BHP Billiton Limited (ASX: BHP) shares have continued their steep decline today, falling a further 1.6% or 48 cents after Monday's 7.3% plunge. Down 8.7% in just two days, the stock is now trading at $29.66 after falling as low as $29.54 earlier in the session.
Of course, yesterday's decline wasn't anywhere near as bad as it might seem at first glance. Although it was the miner's biggest single-day loss in nearly a decade, its decline was only marginal when readjusted for the demerger of South32 Ltd (ASX: S32), which hit the ASX boards with a market capitalisation of $11.3 billion.
While South32's debut was anything but spectacular, with the stock closing nearly 4% below its opening price at $2.05, investors have piled into the new entity today, sending the shares more than 13% higher to $2.32.

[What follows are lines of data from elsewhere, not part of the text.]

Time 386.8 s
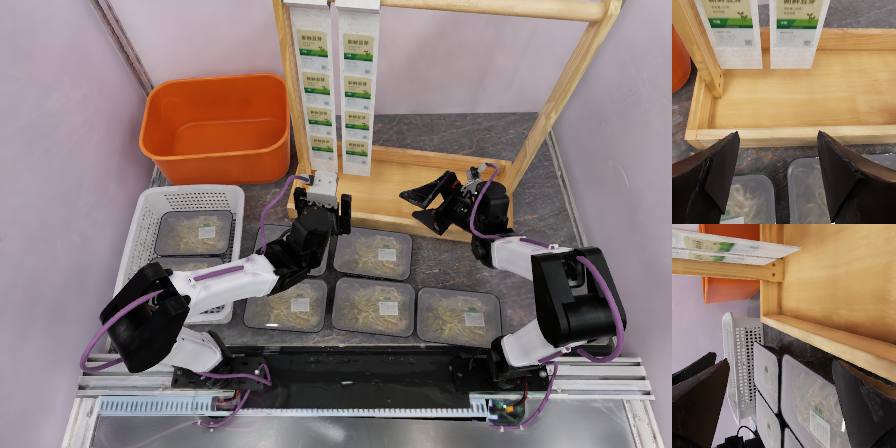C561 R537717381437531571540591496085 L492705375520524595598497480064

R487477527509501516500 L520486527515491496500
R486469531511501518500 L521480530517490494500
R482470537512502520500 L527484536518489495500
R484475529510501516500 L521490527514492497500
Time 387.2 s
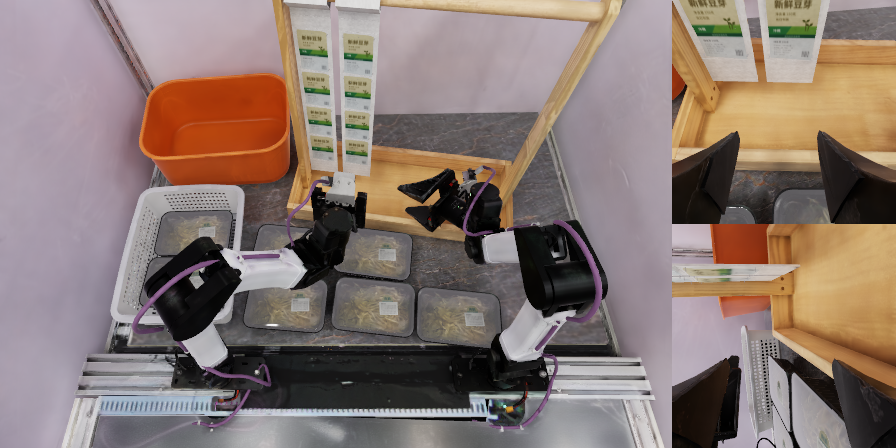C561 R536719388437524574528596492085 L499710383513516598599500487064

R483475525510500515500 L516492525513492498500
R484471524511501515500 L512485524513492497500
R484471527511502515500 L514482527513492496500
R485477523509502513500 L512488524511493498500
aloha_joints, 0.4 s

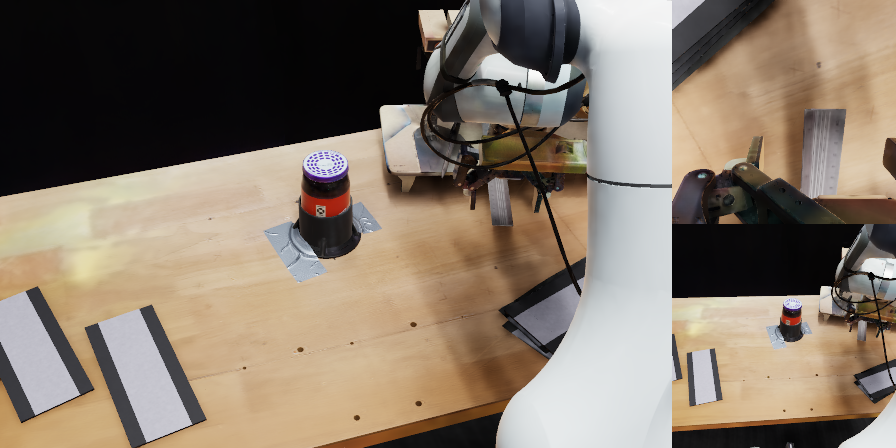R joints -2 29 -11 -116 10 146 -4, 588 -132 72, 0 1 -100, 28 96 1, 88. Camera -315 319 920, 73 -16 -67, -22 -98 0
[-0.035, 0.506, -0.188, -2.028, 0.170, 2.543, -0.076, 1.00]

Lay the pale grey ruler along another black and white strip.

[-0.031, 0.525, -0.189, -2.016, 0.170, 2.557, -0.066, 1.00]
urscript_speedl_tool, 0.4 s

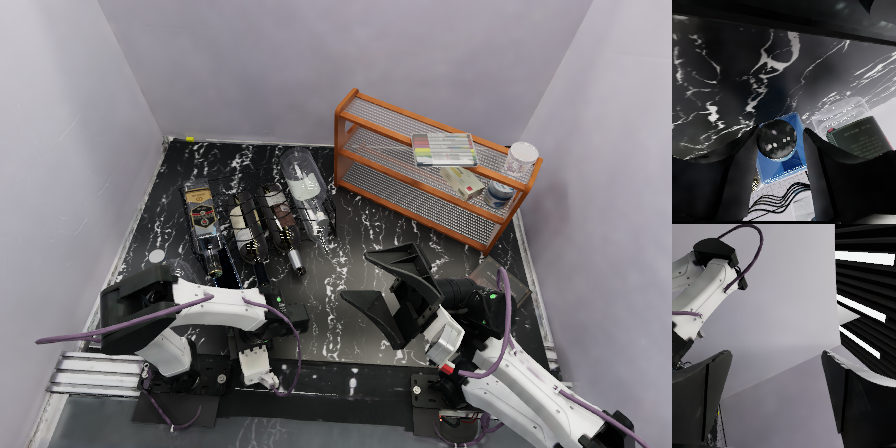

Indeed, this could be one of the primary reasons behind BHP's fall today. South32 opened with a significantly lower valuation than many analysts were anticipating, giving value investors an opportunity to stock up at a reasonable price. Analysts have debated whether BHP Billiton or South32 would be the better investment going forward, and from this price it seems investors could be making the switch from the parent entity to the newly formed one.
A tumbling iron ore price is also likely to be weighing on the market's appetite for BHP's shares today. Fellow iron ore miners Rio Tinto Limited (ASX: RIO) and Fortescue Metals Group Limited (ASX: FMG) are also trading 0.6% and 2.4% lower, after the commodity dropped 1.1% overnight to just US$60.65 a tonne, according to the Metal Bulletin.
Although it remains well above its 10-year low price recorded early last month, some analysts believe that the rebound will only be short lived and have offered bearish forecasts for the remainder of the year. Given that iron ore is BHP's most important commodity, a lower price certainly wouldn't bode well for its future earnings potential.